There was just her, another female doctor and a male nurse (I love that, both the doctors were women and the nurse was a man – how great to see those traditional roles reversed, by the way). They injected me with a huge syringe full of a milky fluid which she said was the usual sedative (propofol?). Then they said they would be back shortly and THEY ALL LEFT ME AND SHUT THE GLASS DOORS!
I was horrified! You can’t leave a sedated patient alone! What if I choke! If I die nobody will know that I was left alone! And by this time rather than feeling sleepy I was feeling wide awake! Now I was thinking that they were going to cardiovert me while I was awake and it was gonna hurt like heck! Or they were going to have to try and calculate how much more sedative to give me on top of the sedative I’d already had and might get it wrong! I thought this was a good hospital! Now they were leaving me all abandoned! I laid there for a while – maybe five minutes or more – before the doctor returned and asked how I felt. I was a bit offy and replied that I was very wide-awake and when exactly were they planning to do this cardioversion?
She looked bewildered and replied that it had been done and it had worked first time! Now it was my turn to be bewildered because obviously I KNEW it had NOT been done! She assured me that not only had it been done but that afterwards I had been totally wide awake and fully responsive before they had left me alone to sleep off the remainder of the sedative!!!!!
Boy, was I confused! I just kept asking her over and over if it had REALLY been done (even though I had noticed right from the time when I first came to that my HR was only 78!) and she kept insisting that it had been done and I back in NSR!
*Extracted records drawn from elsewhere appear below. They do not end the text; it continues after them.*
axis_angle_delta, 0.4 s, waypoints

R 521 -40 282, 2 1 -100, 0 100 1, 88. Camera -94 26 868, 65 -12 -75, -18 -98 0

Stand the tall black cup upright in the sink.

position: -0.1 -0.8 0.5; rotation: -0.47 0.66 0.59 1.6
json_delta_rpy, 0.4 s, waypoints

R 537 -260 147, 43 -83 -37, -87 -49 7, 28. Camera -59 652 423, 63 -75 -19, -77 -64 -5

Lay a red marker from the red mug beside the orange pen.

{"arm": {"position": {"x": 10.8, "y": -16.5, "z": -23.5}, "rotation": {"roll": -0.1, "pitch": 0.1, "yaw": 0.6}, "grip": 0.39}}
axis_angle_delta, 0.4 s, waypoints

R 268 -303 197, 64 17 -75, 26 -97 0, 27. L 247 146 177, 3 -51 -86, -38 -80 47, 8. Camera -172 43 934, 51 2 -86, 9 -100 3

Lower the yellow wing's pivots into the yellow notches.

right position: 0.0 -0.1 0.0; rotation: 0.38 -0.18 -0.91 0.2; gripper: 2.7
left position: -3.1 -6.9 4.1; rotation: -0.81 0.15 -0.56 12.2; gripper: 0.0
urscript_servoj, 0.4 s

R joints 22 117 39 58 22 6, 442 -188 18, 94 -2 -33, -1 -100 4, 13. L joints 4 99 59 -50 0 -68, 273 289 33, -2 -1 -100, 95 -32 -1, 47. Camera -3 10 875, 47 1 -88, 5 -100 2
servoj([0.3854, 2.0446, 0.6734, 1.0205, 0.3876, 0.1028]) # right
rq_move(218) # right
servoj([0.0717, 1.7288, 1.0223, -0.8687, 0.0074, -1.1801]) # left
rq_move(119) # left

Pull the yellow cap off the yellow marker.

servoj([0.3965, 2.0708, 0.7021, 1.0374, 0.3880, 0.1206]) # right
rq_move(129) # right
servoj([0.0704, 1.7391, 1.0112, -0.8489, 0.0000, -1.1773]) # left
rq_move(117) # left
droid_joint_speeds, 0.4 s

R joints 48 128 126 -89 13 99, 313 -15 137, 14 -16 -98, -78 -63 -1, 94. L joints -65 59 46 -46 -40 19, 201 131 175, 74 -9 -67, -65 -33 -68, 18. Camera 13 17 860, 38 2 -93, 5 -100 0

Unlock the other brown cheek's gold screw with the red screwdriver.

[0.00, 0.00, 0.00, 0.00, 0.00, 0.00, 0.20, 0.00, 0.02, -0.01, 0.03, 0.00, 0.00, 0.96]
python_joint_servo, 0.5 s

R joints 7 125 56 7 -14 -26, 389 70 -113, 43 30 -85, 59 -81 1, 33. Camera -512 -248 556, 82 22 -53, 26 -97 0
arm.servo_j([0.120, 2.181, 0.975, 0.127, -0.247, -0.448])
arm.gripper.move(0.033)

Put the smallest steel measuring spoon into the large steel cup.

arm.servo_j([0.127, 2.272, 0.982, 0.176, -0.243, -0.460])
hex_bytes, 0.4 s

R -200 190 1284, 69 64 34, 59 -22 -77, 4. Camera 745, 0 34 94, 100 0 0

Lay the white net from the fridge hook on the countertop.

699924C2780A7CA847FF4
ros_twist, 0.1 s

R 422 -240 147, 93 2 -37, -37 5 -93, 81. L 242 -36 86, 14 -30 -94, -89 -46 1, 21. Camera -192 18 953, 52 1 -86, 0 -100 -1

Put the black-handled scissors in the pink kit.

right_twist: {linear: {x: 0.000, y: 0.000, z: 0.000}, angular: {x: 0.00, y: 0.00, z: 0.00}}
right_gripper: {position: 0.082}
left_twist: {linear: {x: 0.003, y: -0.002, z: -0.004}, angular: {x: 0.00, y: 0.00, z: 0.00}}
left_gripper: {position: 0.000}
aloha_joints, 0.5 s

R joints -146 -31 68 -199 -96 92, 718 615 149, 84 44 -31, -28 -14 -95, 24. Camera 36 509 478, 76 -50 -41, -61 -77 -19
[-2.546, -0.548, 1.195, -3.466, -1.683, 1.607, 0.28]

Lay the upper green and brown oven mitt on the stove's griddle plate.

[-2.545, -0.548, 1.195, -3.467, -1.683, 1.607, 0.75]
She was flabbergasted that I did not remember anything and apologised for leaving me but said I had been fully compos mentis at that point. Even spookier she then said that after my previous DCCV I had talked about Italy and joined in even when asleep. I just stared at her with total suspicion and asked how she knew that. Her reply was that I had told them all about it when I woke up after this latest one! And I didn’t remember a thing about any of it.! Apparently, I was chatting 19-to-the-dozen, which sounds like me! So, when they said they would be back shortly it was after the DCCV! Weird or what!
I was discharged at 11 pm so it was a late night by the time Hubby arrived to collect me and the hour drive home.
Once again, I had emailed my EP from my bed and begged for help. The next morning, I got an email from his secretary saying the booking team would be in contact with me “shortly”. I began to get hopeful I would get my third ablation in February…
Several hours later, the Papworth booking team did call and he offered me an appointment for the following week!! So, what did I say? “OH, I’ll have to check my diary” before realising everything could be cancelled!! What an idiot! Even more shocking the ablation would be the following Monday just six days away….
Abbreviations
HR Heart Rate
EP Electrophysician (specialist in heart rhythm problems)
DCCV electrical shock to stop and restart the heart in NSR
NSR Normal Sinus rhythm
AFib Atrial Fibrillation – an arrythmia of the heart. It’s basically not going a nice regular lup-dup but rather a lup,lup, dup,lup, lup, lup, dup and in my case something like 150+ bpm, rather than my usual 50-70. Doesn’t feel good, my whole rib cage vibrates and I cannot breathe well or walk very well.